E é agora que os meus leitores anónimos me vão encher a caixa de comentários dos insultos do costume, em que me chamam oferecida, desesperada, ressabiada, mal-amada. Porque esses leitores nunca vão ao fundo das coisas, às verdadeiras necessidades e à busca do amor. Esses anónimos reduzem tudo ao sexo e ao animalesco. Por isso, vão-se ficar pelo título e partir para o insulto. Como fizeram com o texto "Klimt". A todos os outros, àqueles que leram tudo, só pergunto, retoricamente, "tens um amante?", desejando, do fundo do coração, que todos eles, todos, me respondam, em silêncio e em verdade, numa verdade vinda do mais profundo das suas essências, que sim. E àqueles que, suspirando, afirmarem de si para si que "não", o meu voto é que o dia de hoje, que ainda agora vai a meio, lhes ofereça um de presente.
Porque eu andei muito tempo sem nenhum, limitando-me a "ir vivendo", e acordei um dia achando que era, apenas, mais uma. E, depois, esse achar colou-se à minha pele e ao meu rosto, fez desaparecer o sorriso e tudo me começou a correr mal. Acontece que, nos entretantos, pedi ajuda aos amigos, os psicólogos da alma. E eles vieram em meu socorro e lembraram-me que:
1- Sou alta, magra, linda e muito boa;
2- O sol é quente, a relva é verde e... (a terceira permanência da vida é a melhor) eles gostam de mim;
3- A vida é para celebrar.
4- "E que especial e destrambelhada tu és..."
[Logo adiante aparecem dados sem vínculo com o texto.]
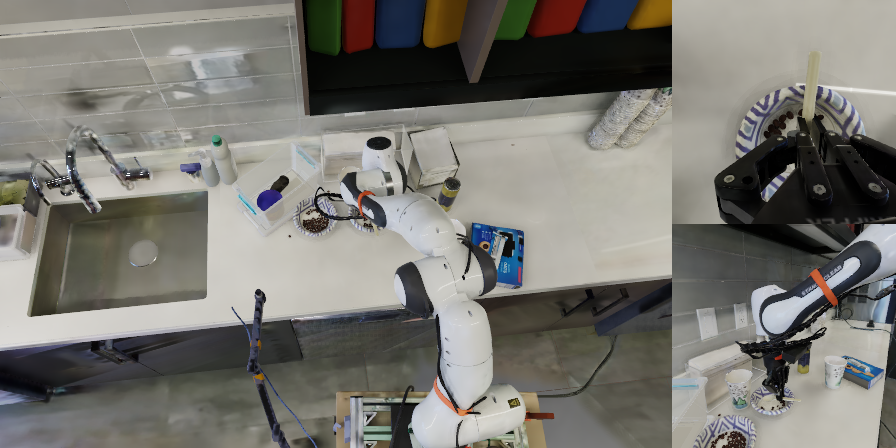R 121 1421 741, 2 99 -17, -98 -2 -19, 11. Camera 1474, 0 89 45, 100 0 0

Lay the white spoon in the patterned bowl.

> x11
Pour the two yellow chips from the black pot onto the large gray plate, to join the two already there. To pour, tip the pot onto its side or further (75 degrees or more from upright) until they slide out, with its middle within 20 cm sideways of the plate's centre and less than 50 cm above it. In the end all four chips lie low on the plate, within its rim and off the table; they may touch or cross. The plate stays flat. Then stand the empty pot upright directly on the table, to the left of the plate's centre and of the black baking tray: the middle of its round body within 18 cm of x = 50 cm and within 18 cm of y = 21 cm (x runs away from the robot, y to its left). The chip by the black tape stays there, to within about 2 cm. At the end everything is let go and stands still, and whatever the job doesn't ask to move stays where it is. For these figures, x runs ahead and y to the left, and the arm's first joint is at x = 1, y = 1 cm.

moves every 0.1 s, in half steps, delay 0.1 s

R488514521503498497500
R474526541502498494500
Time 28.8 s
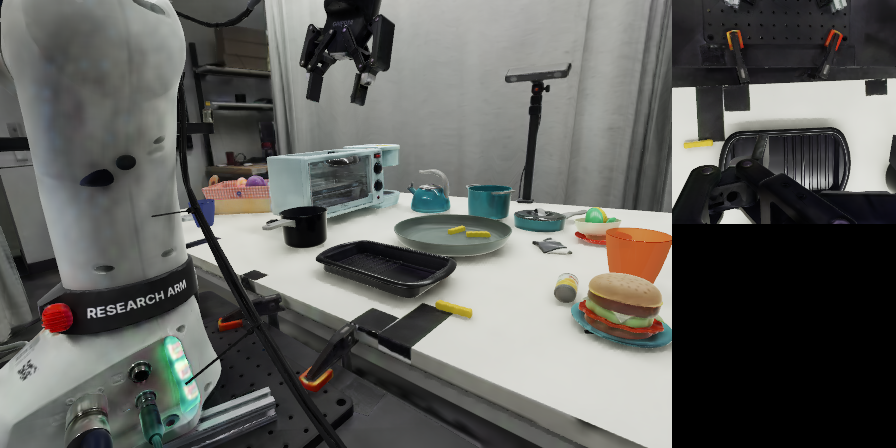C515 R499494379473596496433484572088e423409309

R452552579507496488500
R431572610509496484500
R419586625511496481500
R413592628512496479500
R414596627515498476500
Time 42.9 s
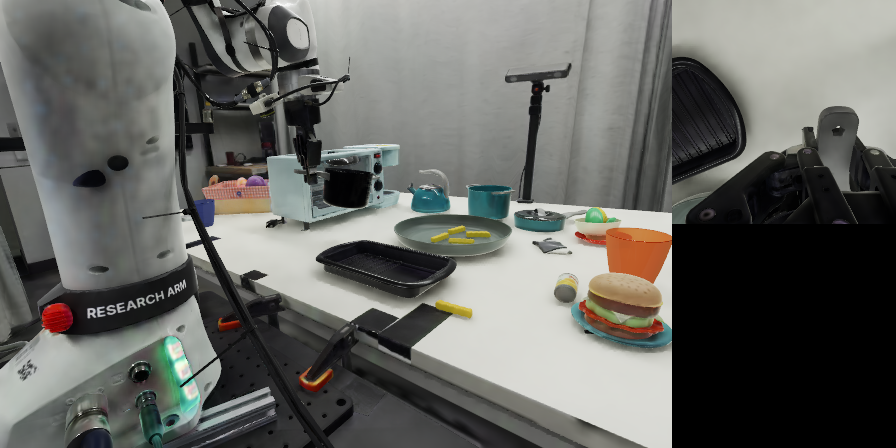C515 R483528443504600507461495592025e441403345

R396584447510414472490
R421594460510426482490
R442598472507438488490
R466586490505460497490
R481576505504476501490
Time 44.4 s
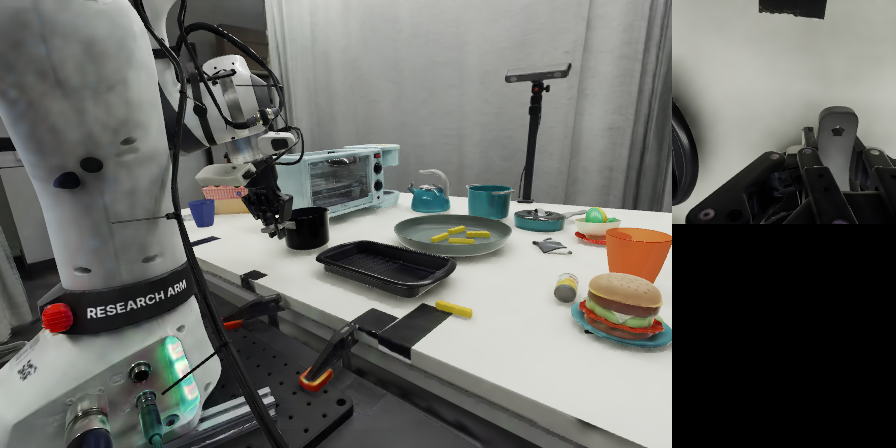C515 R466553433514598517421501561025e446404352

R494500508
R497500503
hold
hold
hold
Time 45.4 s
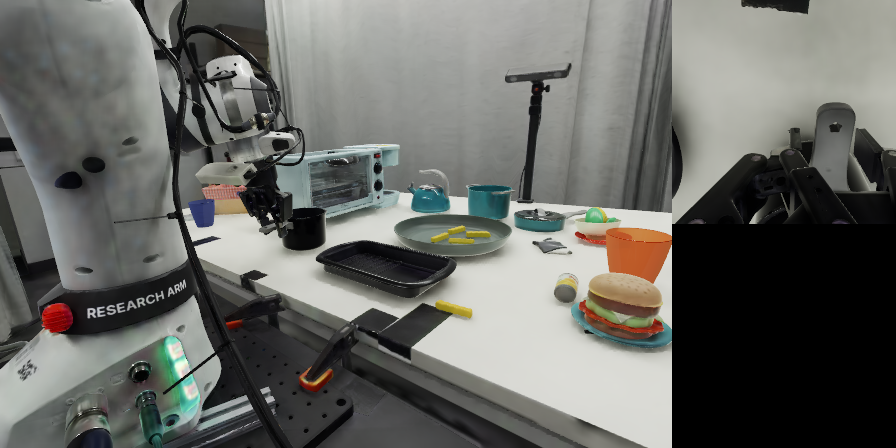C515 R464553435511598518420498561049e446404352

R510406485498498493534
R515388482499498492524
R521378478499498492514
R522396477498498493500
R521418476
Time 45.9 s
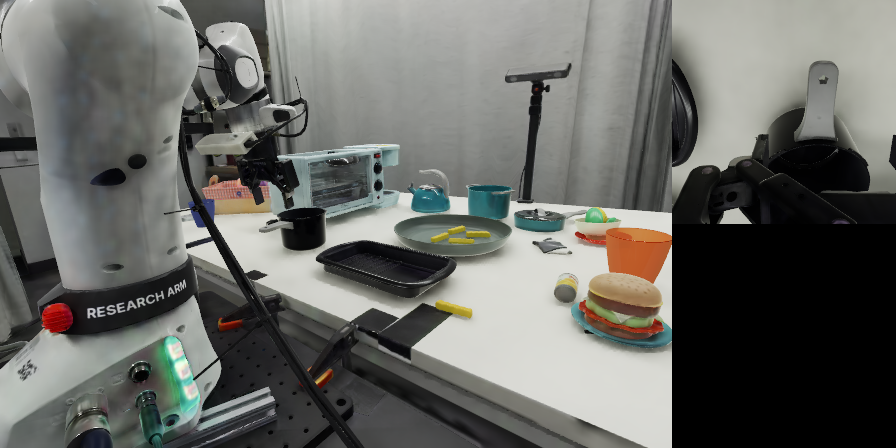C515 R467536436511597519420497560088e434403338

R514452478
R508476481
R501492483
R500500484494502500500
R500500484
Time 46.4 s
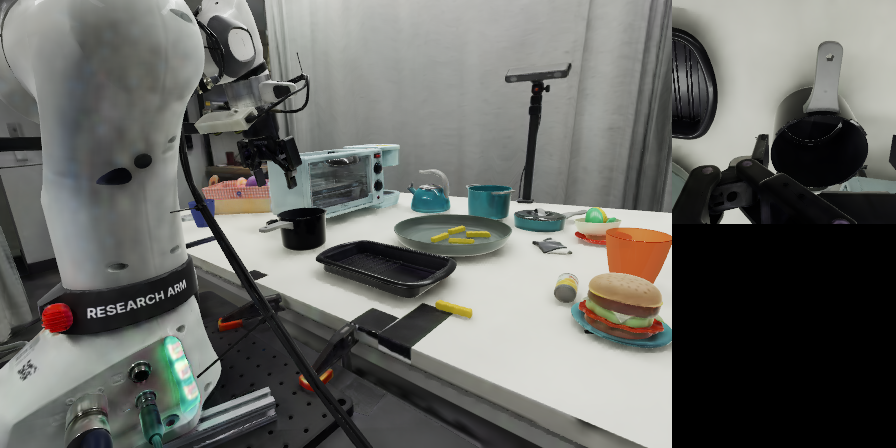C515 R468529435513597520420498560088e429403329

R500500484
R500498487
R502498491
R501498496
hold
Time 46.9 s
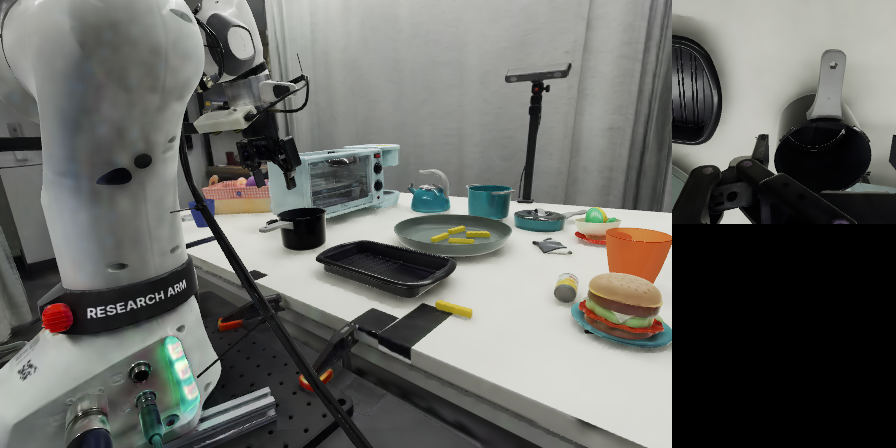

Hoje levantei-me e calcei o futuro. Estava ao lado da minha cama, a olhar para mim, como umas pantufas confortáveis e quentes. Lavei roupas, fui ao supermercado e cheirei as maçãs. Ajudei um senhor velhinho com as compras. Antes de sair de casa, vi se tinha as chaves, a carteira e, antes de abrir a porta, agarrei o meu melhor sorriso, que tantas vezes ficou esquecido em casa. Arranjei-lhe um lugar cativo, pendurado no puxador na porta da rua. Não voltarei a sair sem ele. Porque é preciso namorar a vida, passear com ela de mãos dadas, sem vergonha. Ser pirilampo, se esse é o nosso destino. Brilhar, mesmo que incomode. E viver, sempre.
Tens um/a amante?
9 comentários:
Já conhecia esse texto e gosto sempre de o reler. Lembra.me o mantra a mensagem de Adolfo Correia Rocha, ou melhor, do seu pseudónimo, Torga, que um dia tomei para mim. E que em outro dia mais à frente tomei como minha.
Recomeça…
Se puderes,
Sem angústia e sem pressa.
E os passos que deres,
Nesse caminho duro
Do futuro,
Dá-os em liberdade.
Enquanto não alcances
Não descanses.
De nenhum fruto queiras só metade.
E, nunca saciado,
Vai colhendo
Ilusões sucessivas no pomar
E vendo
Acordado,
O logro da aventura.
És homem, não te esqueças!
Só é tua a loucura
Onde, com lucidez, te reconheças.
Miguel Torga
Mas hoje, bem... hoje ficaram outras palavras hoje ficaram estas:
"Antes de sair de casa, vi se tinha as chaves, a carteira e, antes de abrir a porta, agarrei o meu melhor sorriso, que tantas vezes ficou esquecido em casa. Arranjei-lhe um lugar cativo, pendurado no puxador na porta da rua. Não voltarei a sair sem ele. Porque é preciso namorar a vida, passear com ela de mãos dadas, sem vergonha. Ser pirilampo, se esse é o nosso destino. Brilhar, mesmo que incomode. E viver, sempre."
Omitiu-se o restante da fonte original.